1°) ALORS QUE lorsque l'employeur ne peut avoir conscience du danger lorsque, s'agissant de la réglementation en vigueur, il s'en est remis aux avis des techniciens, architectes et organismes de contrôle, sur la conformités des locaux aux normes de sécurité ; qu'en considérant que la société Sapeso devait ou aurait dû avoir conscience du risque en cause huit mois après l'installation dans les nouveaux bâtiments, au motif inopérant que des salariés avaient, avant l'accident, pu « avoir peur de se faire heurter par la porte, établissant le caractère notoirement dangereux de cette configuration », sans constater que ces salariés en avaient informé l'employeur, à défaut de quoi la société Sapeso, qui n'avait aucune raison de suspecter l'existence d'un quelconque danger au vu des avis et rapports des techniciens et organismes de sécurité, la cour d'appel a privé sa décision de base légale au regard de l'article L. 452-1 du code de la sécurité sociale ;

2°) ALORS QUE lorsque l'employeur ne peut avoir conscience du danger lorsque, s'agissant de la réglementation en vigueur, il s'en est remis aux avis des techniciens, architectes et organismes de contrôle, sur la conformités des locaux aux normes de sécurité ; qu'en considérant que le fait que le cabinet Socotec et le cabinet d'architecte n'aient pas détecté une irrégularité aux règles de sécurité était sans incidence sur la conscience que l'employeur devait avoir du danger, au bout de huit mois d'utilisation des locaux, cependant que cette circonstance avait une incidence indéniable, la société Sapeso pouvant légitimement s'en remettre aux avis et rapports du CHSCT, de la société Socotec, de l'architecte, et de la Commission de sécurité de la ville de Bordeaux pour apprécier la conformité des locaux de travail, en particulier de la porte coupe-feu litigieuse, aux normes de sécurité en vigueur, ne disposant elle-même d'aucune compétence technique pour évaluer une prétendue anormalité, et, partant, l'existence d'un danger, la cour d'appel a violé l'article L. 452-1 du code de la sécurité sociale. Moyen produit au pourvoi incident par la SCP Spinosi et Sureau, avocat aux Conseils, pour Mme X....

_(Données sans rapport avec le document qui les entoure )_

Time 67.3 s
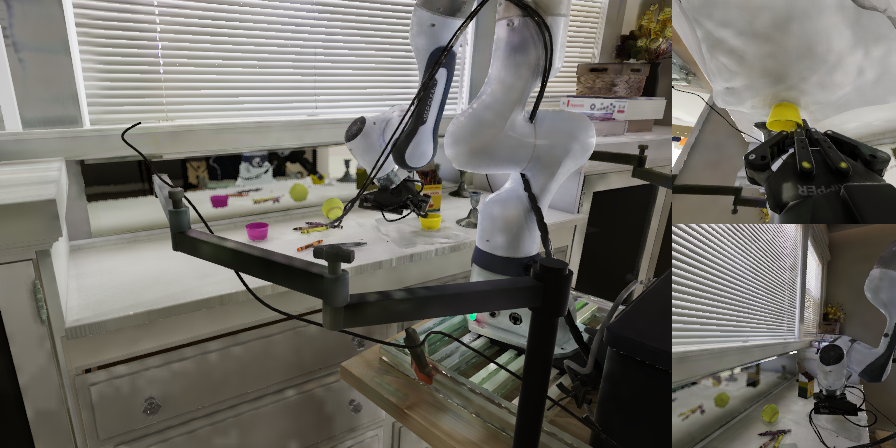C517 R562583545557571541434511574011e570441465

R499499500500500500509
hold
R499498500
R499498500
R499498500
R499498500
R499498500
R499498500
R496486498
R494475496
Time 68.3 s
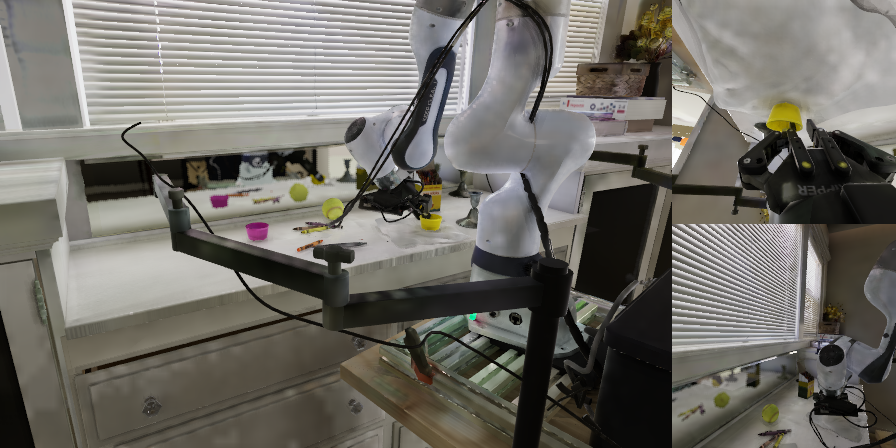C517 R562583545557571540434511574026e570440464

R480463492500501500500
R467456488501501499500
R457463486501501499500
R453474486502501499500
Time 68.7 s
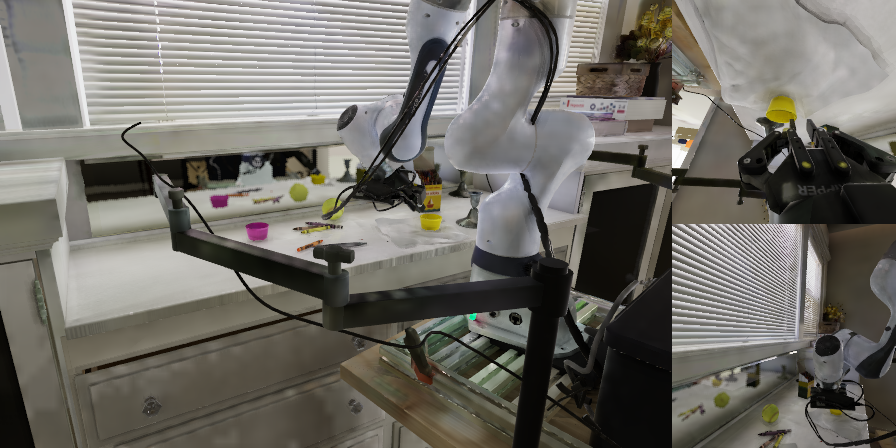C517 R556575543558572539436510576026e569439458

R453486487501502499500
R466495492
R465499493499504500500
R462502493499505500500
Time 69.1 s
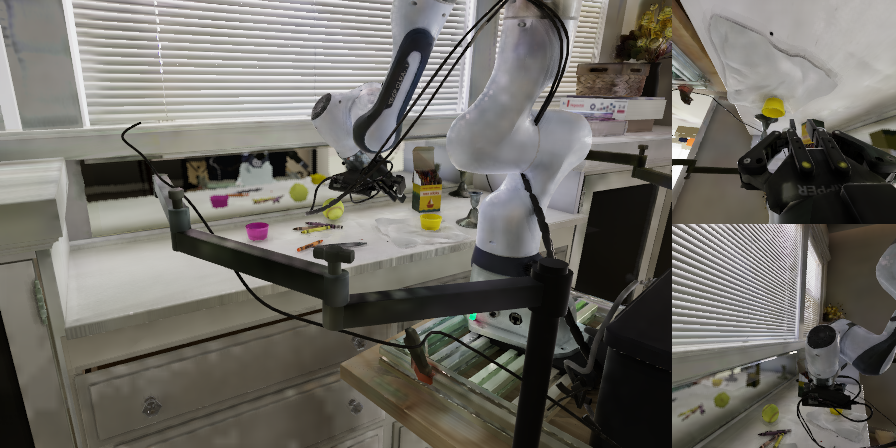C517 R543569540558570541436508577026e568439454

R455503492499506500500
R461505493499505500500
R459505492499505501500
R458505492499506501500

Il est fait grief à l'arrêt attaqué d'avoir fixé la majoration du capital versé à Mme X... au maximum, soit la somme de 2.767,47 euros ;

Aux motifs que : « La faute inexcusable étant reconnue, Mme X... a droit en application des dispositions de l'article L.452-2 du code de sécurité sociale à la majorations des indemnités qui lui sont dues en vertu du livre IV du code de sécurité sociale. Lorsqu'une indemnité en capital a été attribuée à la victime, le montant de la majoration ne peut dépasser le montant de ladite indemnité.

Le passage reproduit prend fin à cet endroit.